The researchers examined the brain scans of the participants to look at how structurally sound the white matter was. One way they did this was by looking for lesions called "white matter hyperintensities," which are common in older people.
The results showed that the more people engaged in moderate or vigorous exercise, the fewer white-matter lesions they had.
The findings may explain why researchers have found links between exercising and better cognitive function among people of older ages in previous studies. The new results suggest that increasing physical activity and avoiding a sedentary lifestyle could be beneficial for brain health, the researchers said.
The researchers also found that light physical activities, such as housework and gardening, was related to how structurally sound people's white matter was in some parts of the brain. The more people engaged in light physical activities, the more structurally sound their white matter was in the temporal lobe, a part of the brain that lies behind the ears and is involved in memory and language.

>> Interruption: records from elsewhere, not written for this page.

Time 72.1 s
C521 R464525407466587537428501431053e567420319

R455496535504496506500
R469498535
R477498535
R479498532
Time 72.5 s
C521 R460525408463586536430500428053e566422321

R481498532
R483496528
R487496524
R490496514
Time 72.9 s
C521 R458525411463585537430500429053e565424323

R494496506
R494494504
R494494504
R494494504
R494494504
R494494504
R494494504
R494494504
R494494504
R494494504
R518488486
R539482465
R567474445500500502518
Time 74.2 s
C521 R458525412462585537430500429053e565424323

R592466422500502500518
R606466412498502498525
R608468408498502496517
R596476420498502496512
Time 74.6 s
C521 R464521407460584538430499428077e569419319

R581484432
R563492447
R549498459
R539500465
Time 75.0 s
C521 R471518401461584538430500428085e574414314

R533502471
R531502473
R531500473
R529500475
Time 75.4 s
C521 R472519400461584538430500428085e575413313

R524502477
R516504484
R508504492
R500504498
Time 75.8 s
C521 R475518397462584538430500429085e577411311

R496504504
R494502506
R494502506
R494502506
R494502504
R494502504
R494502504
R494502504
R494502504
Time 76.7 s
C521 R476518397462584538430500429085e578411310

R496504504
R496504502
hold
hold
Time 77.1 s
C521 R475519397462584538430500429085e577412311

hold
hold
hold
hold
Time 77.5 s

In contrast, the more time people spent sitting, the more they showed lower structural soundness in the white-matter tracts connecting the hippocampus, a brain area important for learning and memory, according to the study published Sept. 17 in the journal PLOS ONE.
The link held even when the researchers adjusted the results for participants' age, gender and fitness level.
It's not entirely known how exercising may protect the aging brain from wear and tear, the researchers said. But it is possible that fitness and physical activity counteract the age-related vascular changes that are involved in the development of white-matter lesions, they said.